= Minister for men =

Proposed government minister

A minister for men is a proposed government minister, which would be a counterpart of a minister for women. There are no countries with a minister for men.

== Views ==

=== United Kingdom ===
In 2003 and 2004 David Amess and Lord Northbourne suggested a minister for men respectively. Lord Northbourne said that there is a minister for women and one for children, which he said assumes that men do not have problems, saying that "there are significant groups of men that also suffer disadvantage" and "If the government feels they need a minister to address wom [sic] issues, it should be the same for men".

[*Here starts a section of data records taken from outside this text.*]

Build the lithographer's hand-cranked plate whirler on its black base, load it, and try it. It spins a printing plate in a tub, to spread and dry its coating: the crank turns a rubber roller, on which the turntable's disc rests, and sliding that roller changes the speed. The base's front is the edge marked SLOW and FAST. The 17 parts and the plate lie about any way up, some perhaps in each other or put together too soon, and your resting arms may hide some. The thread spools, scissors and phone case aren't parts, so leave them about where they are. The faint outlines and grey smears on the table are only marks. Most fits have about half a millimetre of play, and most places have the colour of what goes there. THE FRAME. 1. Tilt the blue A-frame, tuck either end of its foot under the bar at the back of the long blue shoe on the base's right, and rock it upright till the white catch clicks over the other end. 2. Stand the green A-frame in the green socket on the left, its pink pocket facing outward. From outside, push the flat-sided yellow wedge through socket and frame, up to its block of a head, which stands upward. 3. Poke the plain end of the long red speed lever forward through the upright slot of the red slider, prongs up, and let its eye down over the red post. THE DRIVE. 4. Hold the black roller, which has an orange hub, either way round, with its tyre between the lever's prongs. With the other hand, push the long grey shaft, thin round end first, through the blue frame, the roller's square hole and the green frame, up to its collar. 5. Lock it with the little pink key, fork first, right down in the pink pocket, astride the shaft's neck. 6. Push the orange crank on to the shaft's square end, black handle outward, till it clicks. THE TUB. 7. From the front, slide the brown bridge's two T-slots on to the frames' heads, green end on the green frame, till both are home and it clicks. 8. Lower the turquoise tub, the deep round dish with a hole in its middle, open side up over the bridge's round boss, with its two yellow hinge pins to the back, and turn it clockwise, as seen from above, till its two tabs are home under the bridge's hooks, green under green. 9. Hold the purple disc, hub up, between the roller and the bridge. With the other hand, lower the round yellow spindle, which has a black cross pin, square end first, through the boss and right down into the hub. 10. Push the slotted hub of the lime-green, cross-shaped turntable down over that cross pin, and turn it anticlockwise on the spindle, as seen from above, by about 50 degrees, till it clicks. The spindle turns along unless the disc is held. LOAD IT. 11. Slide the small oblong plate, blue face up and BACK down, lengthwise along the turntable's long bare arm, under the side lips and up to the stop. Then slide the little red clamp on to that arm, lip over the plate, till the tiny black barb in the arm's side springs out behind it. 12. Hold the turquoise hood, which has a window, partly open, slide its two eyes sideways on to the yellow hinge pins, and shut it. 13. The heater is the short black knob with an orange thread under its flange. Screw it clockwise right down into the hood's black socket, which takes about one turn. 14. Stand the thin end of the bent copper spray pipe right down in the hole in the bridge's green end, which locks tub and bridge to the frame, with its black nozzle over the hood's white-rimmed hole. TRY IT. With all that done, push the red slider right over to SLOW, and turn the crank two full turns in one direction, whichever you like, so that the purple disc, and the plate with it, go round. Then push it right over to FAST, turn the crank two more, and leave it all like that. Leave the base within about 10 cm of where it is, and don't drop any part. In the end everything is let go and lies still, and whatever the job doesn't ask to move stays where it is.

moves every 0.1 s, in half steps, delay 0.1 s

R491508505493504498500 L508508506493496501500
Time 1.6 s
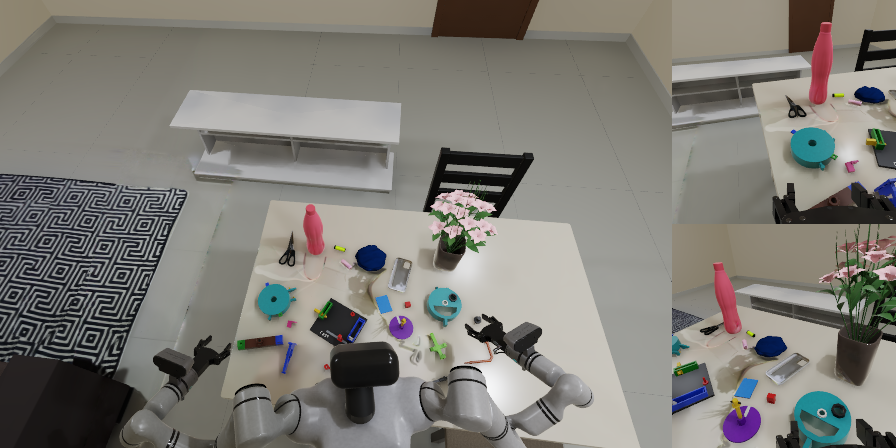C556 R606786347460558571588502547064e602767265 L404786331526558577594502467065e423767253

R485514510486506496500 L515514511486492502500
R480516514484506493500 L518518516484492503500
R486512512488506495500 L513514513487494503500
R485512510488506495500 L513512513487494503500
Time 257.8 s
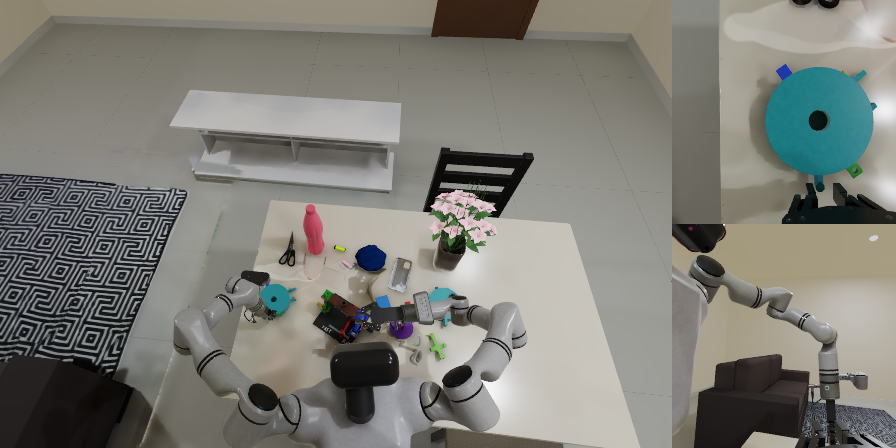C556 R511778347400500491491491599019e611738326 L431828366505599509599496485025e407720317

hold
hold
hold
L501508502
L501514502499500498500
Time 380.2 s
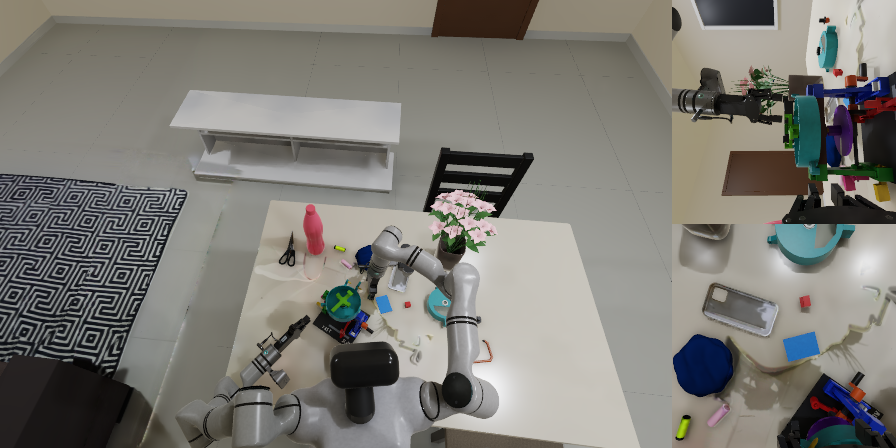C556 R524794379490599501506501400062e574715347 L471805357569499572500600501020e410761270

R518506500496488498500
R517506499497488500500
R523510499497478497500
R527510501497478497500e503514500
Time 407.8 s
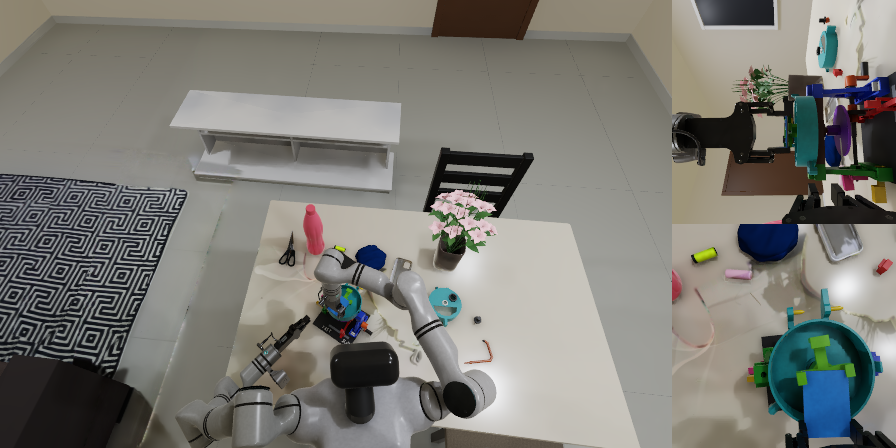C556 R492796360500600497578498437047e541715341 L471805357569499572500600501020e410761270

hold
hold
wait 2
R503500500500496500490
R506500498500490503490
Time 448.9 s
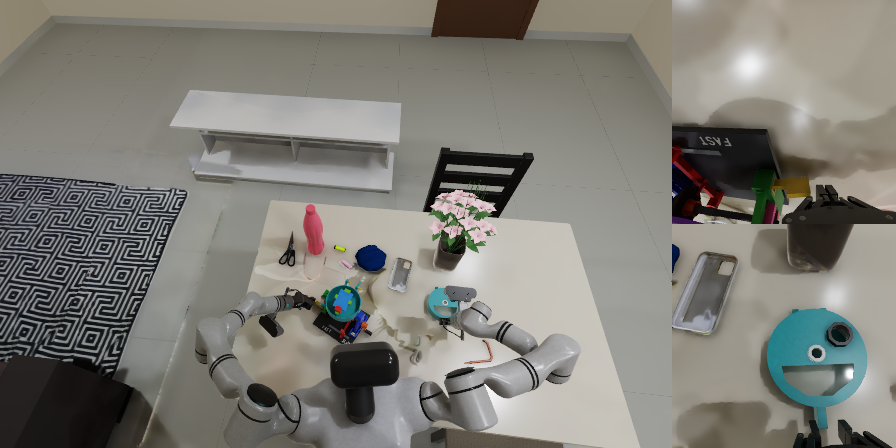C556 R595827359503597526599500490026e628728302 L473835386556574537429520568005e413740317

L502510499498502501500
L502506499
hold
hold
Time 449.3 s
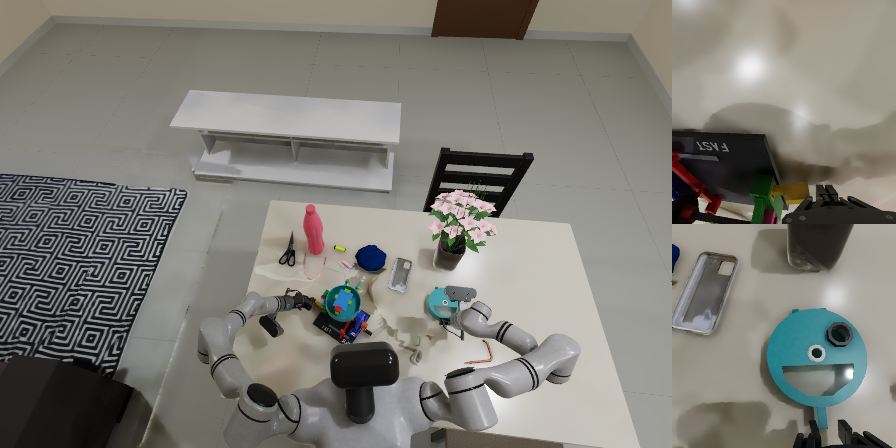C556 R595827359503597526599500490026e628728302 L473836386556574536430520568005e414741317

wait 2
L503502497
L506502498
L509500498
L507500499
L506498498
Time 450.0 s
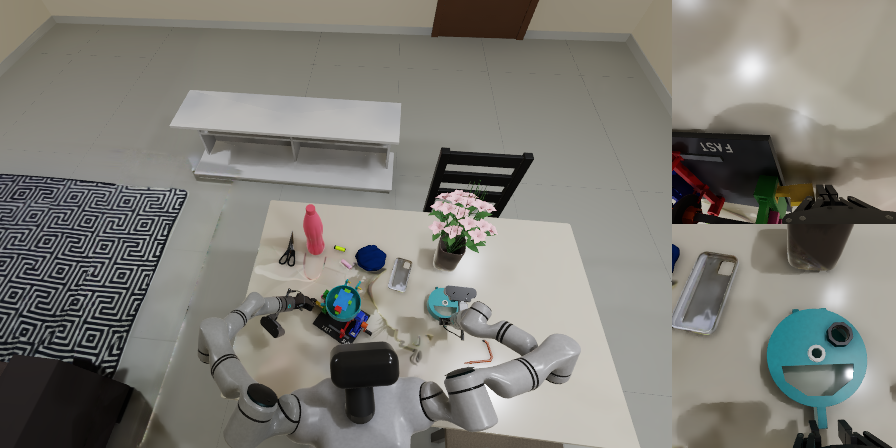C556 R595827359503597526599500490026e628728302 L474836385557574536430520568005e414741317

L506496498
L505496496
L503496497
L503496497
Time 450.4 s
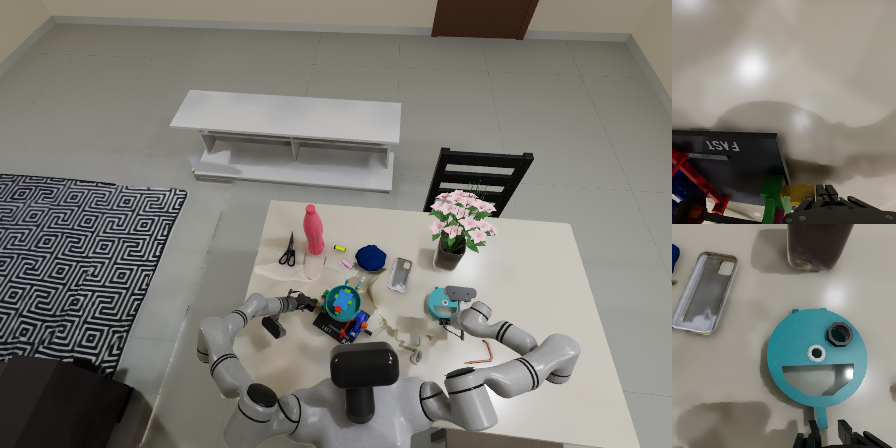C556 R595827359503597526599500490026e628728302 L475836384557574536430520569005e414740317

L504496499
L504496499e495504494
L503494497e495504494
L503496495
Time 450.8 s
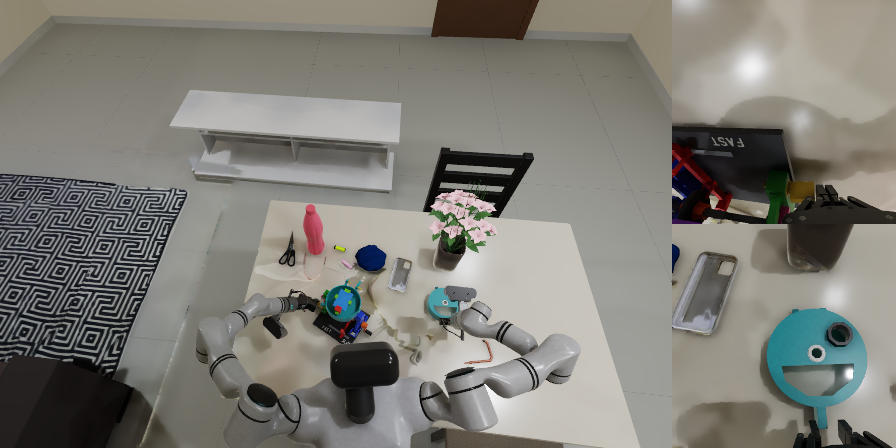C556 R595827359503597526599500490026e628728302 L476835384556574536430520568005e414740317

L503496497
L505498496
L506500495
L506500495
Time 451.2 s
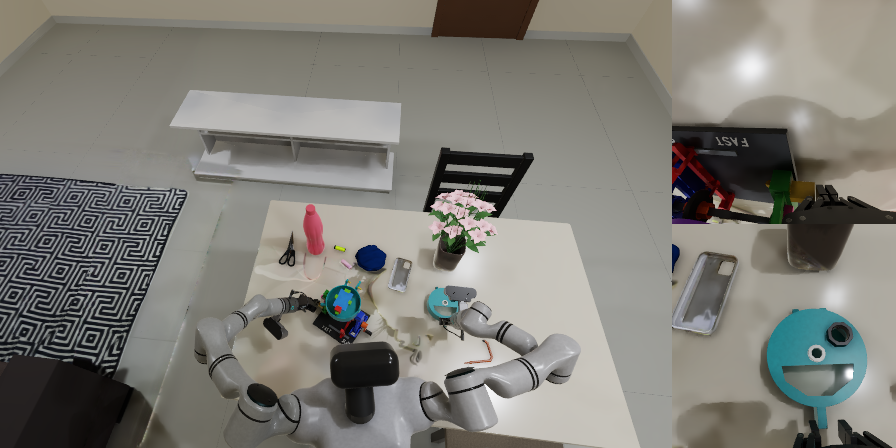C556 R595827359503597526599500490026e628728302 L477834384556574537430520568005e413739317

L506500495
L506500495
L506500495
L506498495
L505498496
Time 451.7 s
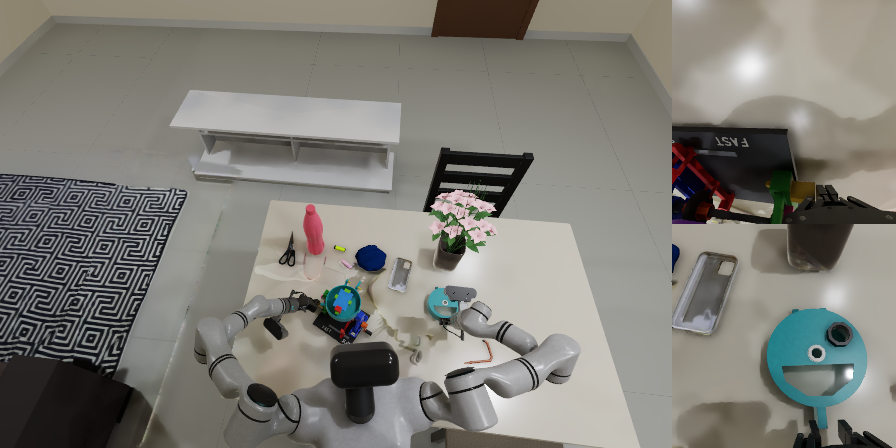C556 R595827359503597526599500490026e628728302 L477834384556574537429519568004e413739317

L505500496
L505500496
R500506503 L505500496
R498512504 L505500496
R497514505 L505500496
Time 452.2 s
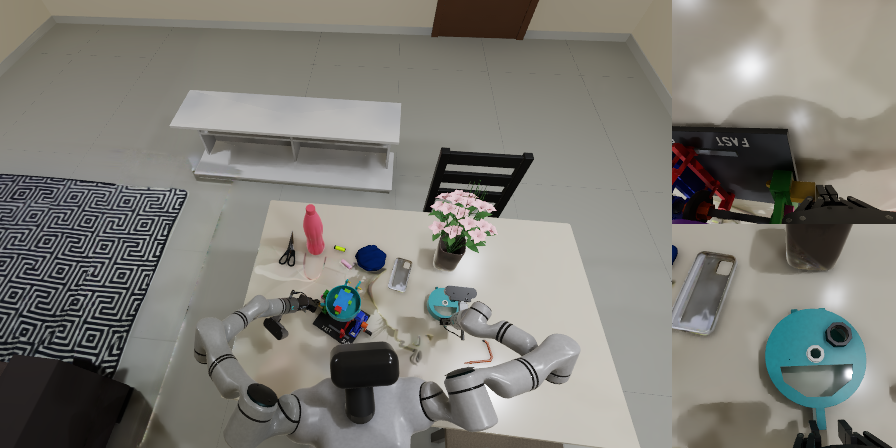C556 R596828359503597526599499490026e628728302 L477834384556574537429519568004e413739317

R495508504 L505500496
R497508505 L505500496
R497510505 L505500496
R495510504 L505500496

In 2015 Tim Samuels, writing for The Daily Telegraph, mentioned that there are ministerial portfolios for children and families and not men and a minister for women, but none for men. He mentioned that while men have advantages, men who are not at the top of society do have issues, such as a suicide rate of 3.5 times the female rate, being outperformed than girls in education and being more likely to be suspended, making up the majority of the prison population, and isolation in older men. In 2023 British MP Nick Fletcher proposed appointing a minister for men, mentioning underachievement in education of males compared to females and lower rates of university enrolment for 18-year-old males. He cited research saying that 41% of sixth form boys were told that "boys are a problem for society", which he believes is a wrong approach. He also mentioned a study finding that 29% of men felt ignored. He said that a strategy should be created to address male victims of domestic and sexual violence and improving education. Writing for The Guardian, Martha Gill disagreed with Fletcher, criticising the idea of having a minister for a dominant group. She said that a minister for men would be akin to having a minister for white people, heterosexuals or the upper class. Katherine Fletcher, former British Minister for Women, supported creating a minister for men or to have men's health in a ministerial portfolio, saying that it should help men's health and suicide, and to create male role models.

=== New Zealand ===
In 2016 David Seymour, leader of the ACT Party, expressed concern that there was a Minister for Women but not one for men. He criticised having a minister for certain demographics of sub-types of people, and instead suggested having a Minister for Gender. He said that if ministers must be created for certain demographics, there should also be one for men as men are "higher in suicide statistics, higher in imprisonment rates, higher in mental health statistics and lower in educational attainment". In 2023 far-right political activist Brian Tamaki has suggested appointing a Minister for Men.